You follow a systematic procedure to balance the equation.
Start with the unbalanced equation:
$"Zn" + "H"_2"SO"_4 → "ZnSO"_4 +"H"_2$
A method that often works is first to balance everything other than $"O"$ and $"H"$, then balance $"O"$, and finally balance $"H"$.
Another useful procedure is to start with what looks like the most complicated formula.
The most complicated formula looks like $"ZnSO"_4$. We put a 1 in front of it to remind ourselves that the number is now fixed.
We start with
$"Zn" + "H"_2"SO"_4 → color(red)(1)"ZnSO"_4 +"H"_2$
Balance $"Zn"$:
We have $"1 Zn"$ on the right, so we need $"1 Zn"$ on the left. We put a 1 in front of the $"Zn"$.
$color(blue)(1)"Zn" + "H"_2"SO"_4 → color(red)(1)"ZnSO"_4 +"H"_2$
Balance $"S"$:
We have fixed $"1 S"$ on the right. We need $"1 S"$ on the left. Put a 1 in front of $"H"_2"SO"_4$.
$color(blue)(1)"Zn" + color(orange)(1)"H"_2"SO"_4 → color(red)(1)"ZnSO"_4 +"H"_2$
Balance $"O"$:
Done.
Balance $"H"$:
We have fixed $"2 H"$ on the left, so we need $"2 H"$ on the right. Put a 1 in front of $"H"_2$.

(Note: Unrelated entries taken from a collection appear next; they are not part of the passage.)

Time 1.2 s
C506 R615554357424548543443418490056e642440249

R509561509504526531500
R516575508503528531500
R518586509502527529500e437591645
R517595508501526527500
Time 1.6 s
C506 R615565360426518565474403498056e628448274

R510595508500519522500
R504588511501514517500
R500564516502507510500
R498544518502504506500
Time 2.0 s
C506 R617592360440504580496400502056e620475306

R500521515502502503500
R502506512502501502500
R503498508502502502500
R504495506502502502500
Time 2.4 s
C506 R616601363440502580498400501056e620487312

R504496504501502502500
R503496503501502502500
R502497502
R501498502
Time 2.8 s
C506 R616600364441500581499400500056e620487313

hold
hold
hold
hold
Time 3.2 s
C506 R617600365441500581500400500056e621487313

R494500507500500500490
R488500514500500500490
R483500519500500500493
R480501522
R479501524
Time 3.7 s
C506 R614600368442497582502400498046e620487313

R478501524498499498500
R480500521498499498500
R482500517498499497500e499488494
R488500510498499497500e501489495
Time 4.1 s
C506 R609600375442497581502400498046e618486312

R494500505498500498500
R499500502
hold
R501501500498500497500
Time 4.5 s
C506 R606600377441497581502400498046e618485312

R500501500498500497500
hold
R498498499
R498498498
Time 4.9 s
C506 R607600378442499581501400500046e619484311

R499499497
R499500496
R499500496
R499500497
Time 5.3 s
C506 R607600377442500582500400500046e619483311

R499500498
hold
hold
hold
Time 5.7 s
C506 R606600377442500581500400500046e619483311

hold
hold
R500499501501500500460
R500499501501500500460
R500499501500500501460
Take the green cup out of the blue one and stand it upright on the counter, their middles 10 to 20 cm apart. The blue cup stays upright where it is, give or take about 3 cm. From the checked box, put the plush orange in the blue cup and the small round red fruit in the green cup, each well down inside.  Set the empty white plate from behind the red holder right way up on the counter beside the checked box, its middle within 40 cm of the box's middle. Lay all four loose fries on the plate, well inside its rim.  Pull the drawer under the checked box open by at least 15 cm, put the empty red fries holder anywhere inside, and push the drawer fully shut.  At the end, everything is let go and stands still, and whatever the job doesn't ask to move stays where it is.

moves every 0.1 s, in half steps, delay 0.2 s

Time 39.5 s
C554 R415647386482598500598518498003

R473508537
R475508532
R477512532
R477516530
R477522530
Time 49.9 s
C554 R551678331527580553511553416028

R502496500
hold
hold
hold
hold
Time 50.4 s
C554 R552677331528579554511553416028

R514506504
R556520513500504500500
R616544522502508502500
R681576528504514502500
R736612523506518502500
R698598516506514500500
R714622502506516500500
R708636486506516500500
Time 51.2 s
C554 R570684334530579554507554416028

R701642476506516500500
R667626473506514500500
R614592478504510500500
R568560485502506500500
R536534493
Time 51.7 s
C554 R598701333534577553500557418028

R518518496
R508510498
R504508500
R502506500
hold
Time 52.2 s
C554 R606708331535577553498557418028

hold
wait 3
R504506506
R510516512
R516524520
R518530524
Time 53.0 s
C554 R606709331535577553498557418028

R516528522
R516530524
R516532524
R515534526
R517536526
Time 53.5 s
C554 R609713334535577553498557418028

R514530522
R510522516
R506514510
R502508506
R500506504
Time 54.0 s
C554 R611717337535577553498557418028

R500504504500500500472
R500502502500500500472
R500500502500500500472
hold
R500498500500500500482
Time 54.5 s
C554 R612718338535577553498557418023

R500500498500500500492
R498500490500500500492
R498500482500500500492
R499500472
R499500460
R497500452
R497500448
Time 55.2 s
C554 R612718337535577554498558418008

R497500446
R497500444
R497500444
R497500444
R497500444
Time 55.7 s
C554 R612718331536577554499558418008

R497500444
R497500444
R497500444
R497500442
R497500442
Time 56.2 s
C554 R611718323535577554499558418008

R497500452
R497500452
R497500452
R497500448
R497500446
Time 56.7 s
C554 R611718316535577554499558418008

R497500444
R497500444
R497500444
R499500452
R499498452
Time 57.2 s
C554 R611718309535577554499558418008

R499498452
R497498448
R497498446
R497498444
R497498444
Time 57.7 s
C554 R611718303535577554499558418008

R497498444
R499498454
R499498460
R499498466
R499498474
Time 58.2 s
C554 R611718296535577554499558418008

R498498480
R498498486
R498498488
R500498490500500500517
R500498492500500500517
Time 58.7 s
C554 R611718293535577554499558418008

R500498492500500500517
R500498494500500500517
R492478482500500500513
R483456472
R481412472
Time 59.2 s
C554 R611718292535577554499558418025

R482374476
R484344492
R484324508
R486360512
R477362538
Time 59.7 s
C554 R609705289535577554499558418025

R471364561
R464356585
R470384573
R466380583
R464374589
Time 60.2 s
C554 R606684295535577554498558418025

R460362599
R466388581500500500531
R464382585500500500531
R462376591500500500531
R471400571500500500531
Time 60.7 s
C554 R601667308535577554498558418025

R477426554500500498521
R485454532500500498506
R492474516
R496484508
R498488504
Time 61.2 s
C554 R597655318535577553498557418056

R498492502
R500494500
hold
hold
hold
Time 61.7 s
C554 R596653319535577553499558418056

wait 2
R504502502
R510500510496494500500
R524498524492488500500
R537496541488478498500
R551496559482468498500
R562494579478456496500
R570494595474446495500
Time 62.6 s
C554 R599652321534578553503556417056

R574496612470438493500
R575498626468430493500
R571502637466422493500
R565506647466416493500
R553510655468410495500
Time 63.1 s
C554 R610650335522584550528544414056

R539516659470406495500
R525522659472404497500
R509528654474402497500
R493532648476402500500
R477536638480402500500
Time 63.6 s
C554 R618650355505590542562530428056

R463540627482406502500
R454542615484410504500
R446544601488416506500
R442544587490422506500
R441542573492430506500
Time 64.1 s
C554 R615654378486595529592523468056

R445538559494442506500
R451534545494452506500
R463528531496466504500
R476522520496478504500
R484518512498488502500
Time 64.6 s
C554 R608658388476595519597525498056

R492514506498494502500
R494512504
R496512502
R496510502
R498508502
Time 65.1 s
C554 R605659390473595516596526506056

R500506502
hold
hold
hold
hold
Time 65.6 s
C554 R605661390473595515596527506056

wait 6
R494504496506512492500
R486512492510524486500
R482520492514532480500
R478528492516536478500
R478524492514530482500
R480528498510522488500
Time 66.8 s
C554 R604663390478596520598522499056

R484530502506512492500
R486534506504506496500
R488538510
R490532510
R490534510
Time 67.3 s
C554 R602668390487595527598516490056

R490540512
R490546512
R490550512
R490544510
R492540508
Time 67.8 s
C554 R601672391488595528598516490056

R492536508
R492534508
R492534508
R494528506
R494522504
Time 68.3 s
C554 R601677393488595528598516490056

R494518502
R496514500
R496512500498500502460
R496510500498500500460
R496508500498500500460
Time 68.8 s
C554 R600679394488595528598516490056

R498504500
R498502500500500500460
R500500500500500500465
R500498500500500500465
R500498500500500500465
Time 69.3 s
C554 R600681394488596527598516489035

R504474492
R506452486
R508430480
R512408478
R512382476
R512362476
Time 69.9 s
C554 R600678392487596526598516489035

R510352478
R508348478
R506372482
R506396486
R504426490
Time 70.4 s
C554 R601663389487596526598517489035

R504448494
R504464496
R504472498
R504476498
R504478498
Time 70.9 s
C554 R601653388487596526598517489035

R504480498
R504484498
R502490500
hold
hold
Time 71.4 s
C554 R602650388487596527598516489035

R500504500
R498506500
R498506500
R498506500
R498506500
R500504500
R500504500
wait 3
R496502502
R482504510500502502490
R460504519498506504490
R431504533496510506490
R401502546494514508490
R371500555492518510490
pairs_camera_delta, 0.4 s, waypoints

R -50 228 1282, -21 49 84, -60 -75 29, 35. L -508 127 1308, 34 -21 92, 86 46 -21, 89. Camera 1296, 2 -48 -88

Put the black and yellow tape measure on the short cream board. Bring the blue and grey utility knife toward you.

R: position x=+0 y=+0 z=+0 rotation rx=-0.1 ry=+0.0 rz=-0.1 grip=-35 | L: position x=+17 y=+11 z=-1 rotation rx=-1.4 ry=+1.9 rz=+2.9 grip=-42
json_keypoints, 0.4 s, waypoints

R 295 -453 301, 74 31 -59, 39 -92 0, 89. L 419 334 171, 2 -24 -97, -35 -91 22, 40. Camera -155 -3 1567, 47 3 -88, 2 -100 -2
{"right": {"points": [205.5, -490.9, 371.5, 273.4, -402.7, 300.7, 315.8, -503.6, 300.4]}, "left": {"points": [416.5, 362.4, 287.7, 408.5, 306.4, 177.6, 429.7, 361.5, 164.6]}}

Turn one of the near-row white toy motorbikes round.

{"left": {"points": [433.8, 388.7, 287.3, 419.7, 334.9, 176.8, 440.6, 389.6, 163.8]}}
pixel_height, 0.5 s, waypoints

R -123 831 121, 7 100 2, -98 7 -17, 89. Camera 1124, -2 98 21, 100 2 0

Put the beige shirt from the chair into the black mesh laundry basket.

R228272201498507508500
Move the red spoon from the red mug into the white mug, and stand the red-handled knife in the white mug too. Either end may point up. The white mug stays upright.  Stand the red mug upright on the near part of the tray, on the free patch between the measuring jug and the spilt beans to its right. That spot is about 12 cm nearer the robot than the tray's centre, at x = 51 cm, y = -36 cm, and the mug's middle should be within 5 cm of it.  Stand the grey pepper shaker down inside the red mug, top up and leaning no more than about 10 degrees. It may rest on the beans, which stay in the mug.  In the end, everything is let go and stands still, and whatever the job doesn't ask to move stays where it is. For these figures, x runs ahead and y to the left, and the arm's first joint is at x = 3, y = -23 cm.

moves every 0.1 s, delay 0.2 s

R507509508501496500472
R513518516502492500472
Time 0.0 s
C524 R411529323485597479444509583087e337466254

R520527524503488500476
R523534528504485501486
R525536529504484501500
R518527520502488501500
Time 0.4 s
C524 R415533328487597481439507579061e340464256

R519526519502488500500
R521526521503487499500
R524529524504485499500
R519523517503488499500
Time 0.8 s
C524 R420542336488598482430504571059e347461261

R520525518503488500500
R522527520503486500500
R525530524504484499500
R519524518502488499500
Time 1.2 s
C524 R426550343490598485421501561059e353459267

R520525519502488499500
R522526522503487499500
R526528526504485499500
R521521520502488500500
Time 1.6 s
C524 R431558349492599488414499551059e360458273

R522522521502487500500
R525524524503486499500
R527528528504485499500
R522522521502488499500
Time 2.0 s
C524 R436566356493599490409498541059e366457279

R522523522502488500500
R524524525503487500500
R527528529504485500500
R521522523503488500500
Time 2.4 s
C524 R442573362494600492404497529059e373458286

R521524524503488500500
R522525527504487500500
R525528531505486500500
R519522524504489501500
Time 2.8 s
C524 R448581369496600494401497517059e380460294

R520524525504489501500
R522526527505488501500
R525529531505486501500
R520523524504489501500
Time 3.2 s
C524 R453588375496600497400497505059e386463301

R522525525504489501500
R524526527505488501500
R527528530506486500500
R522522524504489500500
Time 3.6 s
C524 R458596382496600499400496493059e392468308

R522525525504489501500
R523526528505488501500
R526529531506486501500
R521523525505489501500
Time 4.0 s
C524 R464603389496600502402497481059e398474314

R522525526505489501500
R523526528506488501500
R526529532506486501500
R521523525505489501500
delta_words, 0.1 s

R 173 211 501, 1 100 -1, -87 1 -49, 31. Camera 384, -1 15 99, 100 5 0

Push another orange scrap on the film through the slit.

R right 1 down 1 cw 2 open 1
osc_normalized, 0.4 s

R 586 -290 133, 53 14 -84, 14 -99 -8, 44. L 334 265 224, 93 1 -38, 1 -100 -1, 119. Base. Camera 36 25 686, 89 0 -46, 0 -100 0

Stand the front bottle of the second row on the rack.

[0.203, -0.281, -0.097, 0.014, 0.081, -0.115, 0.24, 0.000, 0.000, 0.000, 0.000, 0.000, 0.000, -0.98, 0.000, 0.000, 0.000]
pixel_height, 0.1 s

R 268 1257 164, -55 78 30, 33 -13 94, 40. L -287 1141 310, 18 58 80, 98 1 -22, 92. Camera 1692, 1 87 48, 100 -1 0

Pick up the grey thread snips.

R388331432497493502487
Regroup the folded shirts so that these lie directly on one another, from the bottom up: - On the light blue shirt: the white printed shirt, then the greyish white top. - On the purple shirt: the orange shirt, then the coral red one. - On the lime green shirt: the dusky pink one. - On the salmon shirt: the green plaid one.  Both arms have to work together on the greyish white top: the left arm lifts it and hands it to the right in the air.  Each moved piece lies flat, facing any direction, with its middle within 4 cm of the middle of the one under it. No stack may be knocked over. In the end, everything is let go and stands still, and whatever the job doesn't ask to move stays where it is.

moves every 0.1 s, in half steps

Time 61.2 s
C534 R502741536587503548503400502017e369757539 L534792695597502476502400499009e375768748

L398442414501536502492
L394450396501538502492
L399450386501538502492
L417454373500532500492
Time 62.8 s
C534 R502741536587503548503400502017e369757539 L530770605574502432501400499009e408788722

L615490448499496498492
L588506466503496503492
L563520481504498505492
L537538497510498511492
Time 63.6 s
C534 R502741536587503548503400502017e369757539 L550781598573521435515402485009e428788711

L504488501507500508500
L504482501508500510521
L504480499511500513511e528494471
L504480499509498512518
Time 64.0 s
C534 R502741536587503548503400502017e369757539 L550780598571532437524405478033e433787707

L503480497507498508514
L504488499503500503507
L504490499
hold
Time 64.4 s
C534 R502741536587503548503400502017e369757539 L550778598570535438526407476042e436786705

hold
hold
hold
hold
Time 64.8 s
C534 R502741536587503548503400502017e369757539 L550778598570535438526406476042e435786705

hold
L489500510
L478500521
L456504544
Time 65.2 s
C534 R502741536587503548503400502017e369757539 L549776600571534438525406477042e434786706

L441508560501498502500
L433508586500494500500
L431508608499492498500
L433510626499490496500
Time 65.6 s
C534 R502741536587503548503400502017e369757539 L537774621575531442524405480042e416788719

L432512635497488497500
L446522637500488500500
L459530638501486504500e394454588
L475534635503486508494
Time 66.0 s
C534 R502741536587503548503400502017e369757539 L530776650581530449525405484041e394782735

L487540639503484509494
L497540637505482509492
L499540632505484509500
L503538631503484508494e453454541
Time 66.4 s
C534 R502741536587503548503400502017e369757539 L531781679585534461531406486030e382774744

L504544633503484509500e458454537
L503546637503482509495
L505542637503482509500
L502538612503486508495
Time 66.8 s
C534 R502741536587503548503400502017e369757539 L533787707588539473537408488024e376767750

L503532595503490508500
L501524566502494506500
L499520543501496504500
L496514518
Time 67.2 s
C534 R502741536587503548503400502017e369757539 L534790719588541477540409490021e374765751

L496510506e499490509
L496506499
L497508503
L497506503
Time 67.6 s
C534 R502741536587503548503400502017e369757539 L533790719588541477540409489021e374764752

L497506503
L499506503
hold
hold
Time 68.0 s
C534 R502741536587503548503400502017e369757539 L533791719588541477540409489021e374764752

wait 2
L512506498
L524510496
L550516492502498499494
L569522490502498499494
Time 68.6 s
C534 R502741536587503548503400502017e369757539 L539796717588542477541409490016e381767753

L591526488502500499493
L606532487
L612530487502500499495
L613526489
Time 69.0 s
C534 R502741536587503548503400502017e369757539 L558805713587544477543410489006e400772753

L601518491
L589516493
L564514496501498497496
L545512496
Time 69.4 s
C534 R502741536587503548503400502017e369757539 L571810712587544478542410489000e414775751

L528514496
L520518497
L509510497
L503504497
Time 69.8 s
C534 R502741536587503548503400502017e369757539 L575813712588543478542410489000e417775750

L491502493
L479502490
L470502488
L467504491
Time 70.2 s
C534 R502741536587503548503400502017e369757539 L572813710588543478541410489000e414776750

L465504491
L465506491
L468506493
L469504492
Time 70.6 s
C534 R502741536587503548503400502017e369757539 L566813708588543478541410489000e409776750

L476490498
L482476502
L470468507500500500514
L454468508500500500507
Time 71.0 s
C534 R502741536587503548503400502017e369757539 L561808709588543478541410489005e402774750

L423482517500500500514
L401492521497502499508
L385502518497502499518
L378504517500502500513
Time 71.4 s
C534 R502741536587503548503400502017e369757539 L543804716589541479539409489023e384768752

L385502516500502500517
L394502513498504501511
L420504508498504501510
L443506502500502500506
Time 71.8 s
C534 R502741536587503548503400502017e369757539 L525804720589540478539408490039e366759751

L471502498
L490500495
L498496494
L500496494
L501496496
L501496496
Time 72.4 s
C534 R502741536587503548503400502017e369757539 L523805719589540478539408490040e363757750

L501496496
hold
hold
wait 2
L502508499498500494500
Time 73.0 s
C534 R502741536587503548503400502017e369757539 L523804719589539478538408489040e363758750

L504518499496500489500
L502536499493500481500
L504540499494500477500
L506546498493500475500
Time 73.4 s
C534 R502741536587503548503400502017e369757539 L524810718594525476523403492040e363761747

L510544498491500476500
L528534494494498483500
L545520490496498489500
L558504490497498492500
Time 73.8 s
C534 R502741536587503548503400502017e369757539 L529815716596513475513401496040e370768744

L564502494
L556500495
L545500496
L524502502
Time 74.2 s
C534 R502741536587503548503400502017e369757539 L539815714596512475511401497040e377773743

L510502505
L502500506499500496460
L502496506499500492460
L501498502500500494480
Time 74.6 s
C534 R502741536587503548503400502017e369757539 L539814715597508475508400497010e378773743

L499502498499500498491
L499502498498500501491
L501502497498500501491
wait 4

$color(blue)(1)"Zn" + color(orange)(1)"H"_2"SO"_4 → color(red)(1)"ZnSO"_4 + color(purple)(1)"H"_2$
Every formula now has a coefficient. We should have a balanced equation.
Let's check.
$bb("Atom" color(white)(m)"lhs"color(white)(m)"rhs")$
$color(white)(m)"Zn"color(white)(mml)1color(white)(mml)1$
$color(white)(m)"H"color(white)(mmll)2color(white)(mml)2$
$color(white)(m)"S"color(white)(mmm)1color(white)(mml)1$
$color(white)(m)"O"color(white)(mmll)4color(white)(mml)4$
All atoms balance. The balanced equation is
$"Zn" + "H"_2"SO"_4 →"ZnSO"_4 + "H"_2"SO"_4$